4. Intervenciones 4.1. El director del Proyecto Contrato 096 de 2018 de la Universidad Nacional manifestó que la acción de tutela era improcedente, por las razones que a continuación se resumen: 4.1.1. Que la Resolución CJR20-0202 de 2020 no vulneró ningún derecho fundamental, pues no tenía la virtud de definir una situación especial y concreta de la aspirante que aquí demanda, al no excluirla del proceso ni impedirle continuar en el concurso de méritos. Que dicho acto administrativo constituía un acto de trámite cuyo fin era darle impulso a la convocatoria y, por lo tanto, no reconocía ni generaba derechos adquiridos, comoquiera que la calificación era una actuación intermedia que, junto con otros componentes a cumplir, precedía al registro de elegibles, último que sí constituía en un acto definitivo, particular y concreto, que al estar en firme creaba derechos subjetivos susceptibles de exigencia. 4.1.2. Que, contra lo afirmado por la demandante, la Resolución CJR20-0202 de 2020 estuvo debidamente motivada, toda vez que contiene los fundamentos normativos y se explicaron las razones por las que fue necesario corregir la actuación administrativa en aras de garantizar el derecho fundamental al debido proceso de todos los participantes y salvaguardar el principio de mérito que rige el

concurso. 4.1.3. Que, de accederse a las pretensiones de la demandante, se generaría una grave lesión de derechos fundamentales de todos los participantes del concurso, al mantener una prueba “a la que le pesan las inconsistencias mencionadas en la parte motiva de la resolución, y cuya solución no es irrazonable, arbitraria, caprichosa ni desproporcionada”. 4.1.4. Que, en un caso similar, el Consejo de Estado, Sección Tercera, Subsección B, mediante sentencia de tutela del 26 de enero de 2021, declaró improcedente la acción de tutela. 4.1.5. Que no se demostró la inminente ocurrencia de un perjuicio irremediable, requisito para que la acción de tutela se tramitara como garantía de derechos fundamentales. 4.1.6. Que la acción de tutela no cumple con el requisito de subsidiariedad, dado que la demandante alegaba que la Resolución CJR19-0679 del 7 de junio de 2019 contenía derechos adquiridos a su favor, de manera que de considerarse cierta esa afirmación, correspondería a la jurisdicción contencioso administrativa dirimir la controversia que plantea. 4.1.7. Que la acción de tutela tampoco cumplía con el requisito de inmediatez, debido a que se promovió luego de cinco meses de expedida la resolución que acusa, tiempo que, a su juicio, supera el margen de razonabilidad. 4.1.8. Finalmente, adujo que las Resoluciones CJR18-559 de 2018 y CJR19-0679 de 2019 generaron meras expectativas a la actora en cuanto a la posibilidad de

continuar en el concurso, mas no de pertenecer a la lista de elegibles, pues aún podría ser excluida en alguna de las etapas clasificatorias.
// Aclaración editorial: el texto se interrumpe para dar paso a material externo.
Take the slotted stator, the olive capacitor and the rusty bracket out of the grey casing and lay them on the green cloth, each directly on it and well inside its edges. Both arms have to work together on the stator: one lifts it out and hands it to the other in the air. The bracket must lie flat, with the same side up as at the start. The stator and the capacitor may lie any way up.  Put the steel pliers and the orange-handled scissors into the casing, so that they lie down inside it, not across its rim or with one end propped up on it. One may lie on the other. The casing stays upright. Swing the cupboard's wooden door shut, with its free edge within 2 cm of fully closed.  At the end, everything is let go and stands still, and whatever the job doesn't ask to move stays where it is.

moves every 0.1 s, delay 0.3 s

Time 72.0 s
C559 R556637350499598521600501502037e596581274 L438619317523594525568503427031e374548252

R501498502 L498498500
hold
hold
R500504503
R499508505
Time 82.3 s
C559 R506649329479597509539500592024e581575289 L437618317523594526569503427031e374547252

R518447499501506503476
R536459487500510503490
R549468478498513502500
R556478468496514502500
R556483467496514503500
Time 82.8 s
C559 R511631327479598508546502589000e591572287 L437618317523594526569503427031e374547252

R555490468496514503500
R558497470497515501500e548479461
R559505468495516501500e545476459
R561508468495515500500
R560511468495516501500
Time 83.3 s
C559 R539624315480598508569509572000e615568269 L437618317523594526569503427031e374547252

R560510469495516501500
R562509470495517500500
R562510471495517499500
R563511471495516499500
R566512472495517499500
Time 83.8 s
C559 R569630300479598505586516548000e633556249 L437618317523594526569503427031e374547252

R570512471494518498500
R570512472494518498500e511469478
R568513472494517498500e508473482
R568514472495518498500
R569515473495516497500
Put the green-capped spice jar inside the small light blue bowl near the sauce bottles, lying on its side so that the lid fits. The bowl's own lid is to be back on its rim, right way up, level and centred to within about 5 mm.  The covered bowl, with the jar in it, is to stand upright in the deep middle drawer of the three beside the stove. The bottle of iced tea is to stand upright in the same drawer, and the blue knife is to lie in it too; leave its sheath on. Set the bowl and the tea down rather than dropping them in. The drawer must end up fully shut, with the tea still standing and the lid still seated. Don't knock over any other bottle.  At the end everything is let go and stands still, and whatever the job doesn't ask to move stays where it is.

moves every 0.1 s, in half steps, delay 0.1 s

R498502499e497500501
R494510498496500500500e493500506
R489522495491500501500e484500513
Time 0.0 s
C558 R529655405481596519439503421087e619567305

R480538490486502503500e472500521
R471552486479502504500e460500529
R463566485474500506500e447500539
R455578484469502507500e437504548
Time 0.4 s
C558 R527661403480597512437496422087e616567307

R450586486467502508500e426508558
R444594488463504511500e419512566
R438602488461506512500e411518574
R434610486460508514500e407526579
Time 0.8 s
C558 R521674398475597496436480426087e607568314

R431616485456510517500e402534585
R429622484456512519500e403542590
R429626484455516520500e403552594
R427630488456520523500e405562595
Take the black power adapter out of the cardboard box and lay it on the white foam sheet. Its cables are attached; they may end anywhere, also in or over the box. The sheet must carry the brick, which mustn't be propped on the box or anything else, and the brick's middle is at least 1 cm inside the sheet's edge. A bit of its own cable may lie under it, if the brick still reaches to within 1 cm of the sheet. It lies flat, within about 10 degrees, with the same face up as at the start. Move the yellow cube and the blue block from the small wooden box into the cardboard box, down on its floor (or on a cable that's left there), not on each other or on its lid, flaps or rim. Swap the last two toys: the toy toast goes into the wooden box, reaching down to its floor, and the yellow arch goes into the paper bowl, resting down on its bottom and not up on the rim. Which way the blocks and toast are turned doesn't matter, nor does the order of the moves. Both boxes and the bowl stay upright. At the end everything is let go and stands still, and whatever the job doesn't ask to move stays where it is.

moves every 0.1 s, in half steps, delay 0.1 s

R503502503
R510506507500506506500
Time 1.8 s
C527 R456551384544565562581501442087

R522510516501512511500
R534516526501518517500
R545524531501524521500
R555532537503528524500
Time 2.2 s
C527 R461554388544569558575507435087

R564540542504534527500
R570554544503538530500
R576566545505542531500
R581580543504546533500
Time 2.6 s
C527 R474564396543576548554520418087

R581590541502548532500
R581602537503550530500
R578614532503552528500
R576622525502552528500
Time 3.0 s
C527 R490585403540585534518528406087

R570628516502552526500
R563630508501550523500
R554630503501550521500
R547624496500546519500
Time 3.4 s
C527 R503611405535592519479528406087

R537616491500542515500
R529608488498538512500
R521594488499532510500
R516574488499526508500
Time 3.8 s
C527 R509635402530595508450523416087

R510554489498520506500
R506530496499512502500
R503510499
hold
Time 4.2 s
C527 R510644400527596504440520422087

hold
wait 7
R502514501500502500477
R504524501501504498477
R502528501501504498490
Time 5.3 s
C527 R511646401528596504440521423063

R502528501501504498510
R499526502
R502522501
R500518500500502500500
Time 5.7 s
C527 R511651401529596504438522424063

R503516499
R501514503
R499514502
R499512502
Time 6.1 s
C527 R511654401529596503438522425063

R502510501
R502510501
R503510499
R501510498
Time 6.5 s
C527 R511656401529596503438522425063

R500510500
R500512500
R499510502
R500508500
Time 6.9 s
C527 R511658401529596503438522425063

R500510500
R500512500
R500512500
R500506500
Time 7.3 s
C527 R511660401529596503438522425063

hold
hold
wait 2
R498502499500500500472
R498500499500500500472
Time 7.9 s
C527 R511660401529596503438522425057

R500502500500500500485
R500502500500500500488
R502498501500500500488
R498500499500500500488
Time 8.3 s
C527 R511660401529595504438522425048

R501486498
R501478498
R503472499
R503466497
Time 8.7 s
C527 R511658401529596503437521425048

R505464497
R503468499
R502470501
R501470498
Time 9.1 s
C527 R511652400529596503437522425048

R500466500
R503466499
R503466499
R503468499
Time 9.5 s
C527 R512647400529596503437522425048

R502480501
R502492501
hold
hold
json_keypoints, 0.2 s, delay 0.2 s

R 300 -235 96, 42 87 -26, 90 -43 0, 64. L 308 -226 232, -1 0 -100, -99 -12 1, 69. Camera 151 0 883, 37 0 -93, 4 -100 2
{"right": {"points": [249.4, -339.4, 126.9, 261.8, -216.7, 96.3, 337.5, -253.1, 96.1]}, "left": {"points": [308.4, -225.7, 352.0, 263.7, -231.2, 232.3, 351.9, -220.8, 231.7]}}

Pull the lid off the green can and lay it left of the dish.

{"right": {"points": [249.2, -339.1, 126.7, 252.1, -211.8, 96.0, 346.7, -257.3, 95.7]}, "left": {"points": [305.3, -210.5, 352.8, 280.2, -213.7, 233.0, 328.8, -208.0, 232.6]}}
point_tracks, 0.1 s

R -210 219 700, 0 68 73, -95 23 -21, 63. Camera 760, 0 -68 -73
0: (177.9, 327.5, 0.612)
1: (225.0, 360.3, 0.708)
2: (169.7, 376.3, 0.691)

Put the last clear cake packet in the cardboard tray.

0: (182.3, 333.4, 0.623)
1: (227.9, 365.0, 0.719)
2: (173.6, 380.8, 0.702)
Que, por lo tanto, no era cierto que los citados actos administrativos dieran lugar a expectativas legítimas, como adujo la demandante. 4.2. La directora de la Unidad de Carrera Judicial del Consejo Superior de la Judicatura manifestó que la acción de tutela era improcedente, con fundamento en que existía otro mecanismo de defensa judicial1 ante la jurisdicción de lo contencioso administrativo y en que no se demostró, siquiera sumariamente, la existencia de un perjuicio irremediable. Que, de todas maneras, la solicitud de amparo también debía denegarse, porque no se presentaba vulneración de derechos fundamentales. Que la entidad publicó la Resolución CJR20-0202 de 2020, en virtud del deber legal de corregir toda la actuación administrativa desde 1 Citó la sentencia de tutela del 26 de enero de 2021, proceso No. 2020-04843, dictada por el Consejo de Estado, Sección Tercera, Subsección B, que declaró improcedente una acción de tutela de similares supuestos fácticos. la citación a pruebas escritas, por las inconsistencias encontradas y en prevalencia del principio del mérito.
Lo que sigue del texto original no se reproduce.